Red Hat Security Advisory 2015-0103-01 – In accordance with the Red Hat Enterprise Linux Errata Support Policy, Extended Update Support for Red Hat Enterprise Linux 6.4 will be retired as of February 28, 2015, and support will no longer be provided. Accordingly, Red Hat will no longer provide updated packages, including Critical impact security patches or urgent priority bug fixes, for Red Hat Enterprise Linux 6.4 EUS after February 28, 2015. In addition, technical support through Red Hat’s Global Support Services will no longer be provided after this date. We encourage customers to plan their migration from Red Hat Enterprise Linux 6.4 to a more recent version of Red Hat Enterprise Linux. As a benefit of the Red Hat subscription model, customers can use their active subscriptions to entitle any system on any currently supported Red Hat Enterprise Linux release.

Red Hat Security Advisory 2015-0104-01 – The Network Time Protocol is used to synchronize a computer’s time with a referenced time source. Multiple buffer overflow flaws were discovered in ntpd’s crypto_recv(), ctl_putdata(), and configure() functions. A remote attacker could use either of these flaws to send a specially crafted request packet that could crash ntpd or, potentially, execute arbitrary code with the privileges of the ntp user. Note: the crypto_recv() flaw requires non-default configurations to be active, while the ctl_putdata() flaw, by default, can only be exploited via local attackers, and the configure() flaw requires additional authentication to exploit.

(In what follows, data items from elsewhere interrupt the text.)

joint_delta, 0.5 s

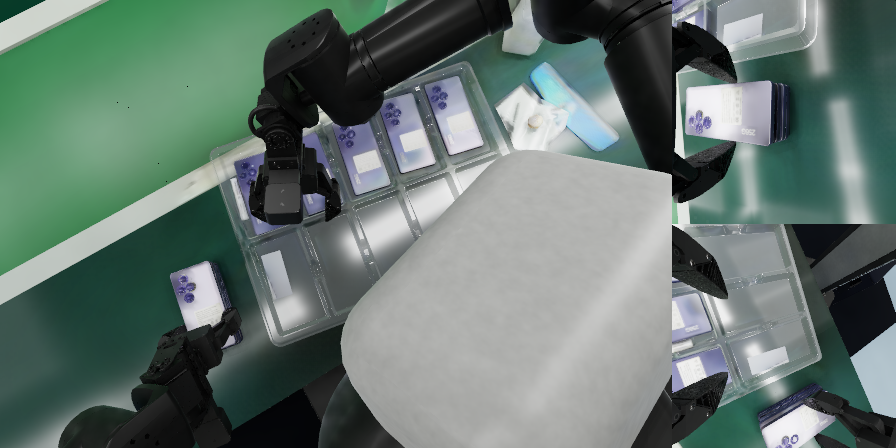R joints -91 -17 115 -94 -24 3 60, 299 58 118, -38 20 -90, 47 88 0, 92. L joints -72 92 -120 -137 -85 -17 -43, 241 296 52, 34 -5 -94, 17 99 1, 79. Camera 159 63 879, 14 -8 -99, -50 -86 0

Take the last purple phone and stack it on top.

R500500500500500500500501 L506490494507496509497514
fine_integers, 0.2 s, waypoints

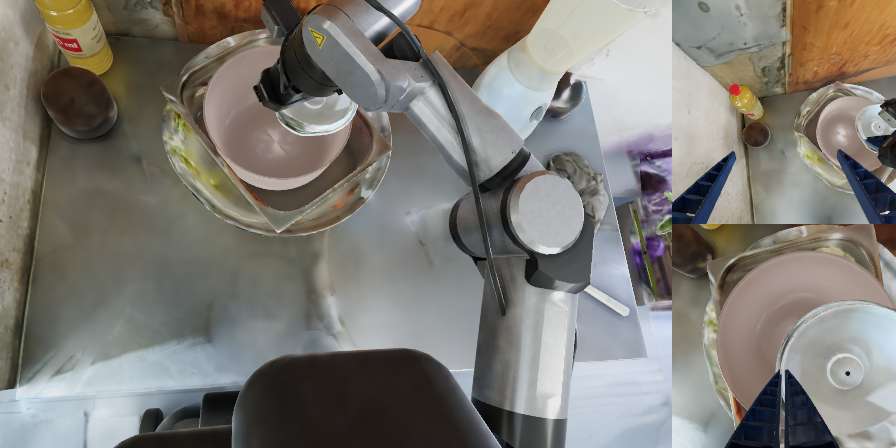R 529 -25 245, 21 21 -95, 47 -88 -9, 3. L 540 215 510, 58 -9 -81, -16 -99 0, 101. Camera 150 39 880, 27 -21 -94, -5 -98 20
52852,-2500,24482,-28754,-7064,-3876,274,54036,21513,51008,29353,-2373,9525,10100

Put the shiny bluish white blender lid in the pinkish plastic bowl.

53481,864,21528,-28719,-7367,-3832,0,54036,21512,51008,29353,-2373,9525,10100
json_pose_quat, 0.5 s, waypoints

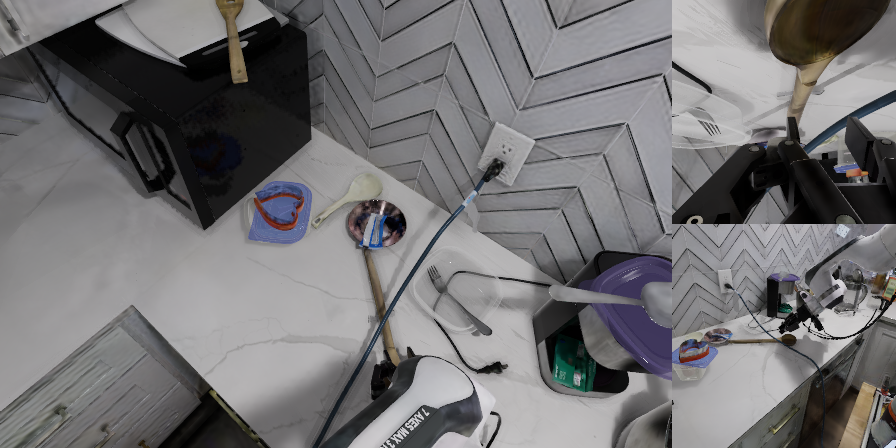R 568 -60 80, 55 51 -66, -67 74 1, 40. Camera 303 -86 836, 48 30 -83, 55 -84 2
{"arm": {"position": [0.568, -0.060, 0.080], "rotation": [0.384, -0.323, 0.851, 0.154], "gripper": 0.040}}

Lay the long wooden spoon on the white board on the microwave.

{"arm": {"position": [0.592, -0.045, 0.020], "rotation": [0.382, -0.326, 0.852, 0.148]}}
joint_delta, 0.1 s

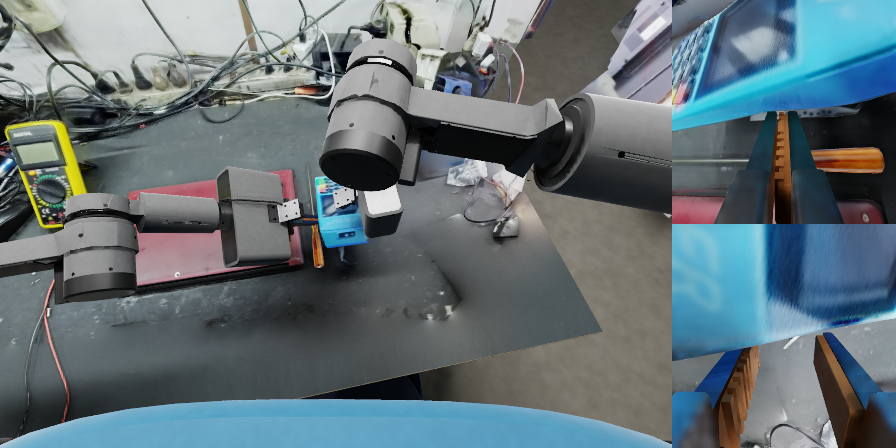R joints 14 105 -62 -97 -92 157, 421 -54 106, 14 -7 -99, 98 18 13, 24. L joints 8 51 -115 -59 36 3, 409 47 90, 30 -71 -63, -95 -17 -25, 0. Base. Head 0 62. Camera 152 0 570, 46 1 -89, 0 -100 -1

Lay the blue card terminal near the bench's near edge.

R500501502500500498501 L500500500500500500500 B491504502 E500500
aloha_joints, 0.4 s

Ubuntu Security Notice 2487-1 – Several vulnerabilities were discovered in the OpenJDK JRE related to information disclosure, data integrity and availability. An attacker could exploit these to cause a denial of service or expose sensitive data over the network.

Red Hat Security Advisory 2015-0100-01 – YAML is a data serialization format designed for human readability and interaction with scripting languages. LibYAML is a YAML parser and emitter written in C. An assertion failure was found in the way the libyaml library parsed wrapped strings. An attacker able to load specially crafted YAML input into an application using libyaml could cause the application to crash. All libyaml users are advised to upgrade to these updated packages, which contain a backported patch to correct this issue. All running applications linked against the libyaml library must be restarted for this update to take effect.

Debian Linux Security Advisory 3143-1 – Two vulnerabilities have been discovered in VirtualBox, a x86 virtualization solution, which might result in denial of service.

Red Hat Security Advisory 2015-0102-01 – The kernel packages contain the Linux kernel, the core of any Linux operating system. A flaw was found in the way the Linux kernel’s SCTP implementation validated INIT chunks when performing Address Configuration Change. A remote attacker could use this flaw to crash the system by sending a specially crafted SCTP packet to trigger a NULL pointer dereference on the system. A race condition flaw was found in the way the Linux kernel’s mmap, madvise, and fallocate system calls interacted with each other while operating on virtual memory file system files. A local user could use this flaw to cause a denial of service.

Red Hat Security Advisory 2015-0099-01 – The glibc packages provide the standard C libraries, POSIX thread libraries, standard math libraries, and the Name Server Caching Daemon used by multiple programs on the system. Without these libraries, the Linux system cannot function correctly. A heap-based buffer overflow was found in glibc’s __nss_hostname_digits_dots() function, which is used by the gethostbyname() and gethostbyname2() glibc function calls. A remote attacker able to make an application call either of these functions could use this flaw to execute arbitrary code with the permissions of the user running the application.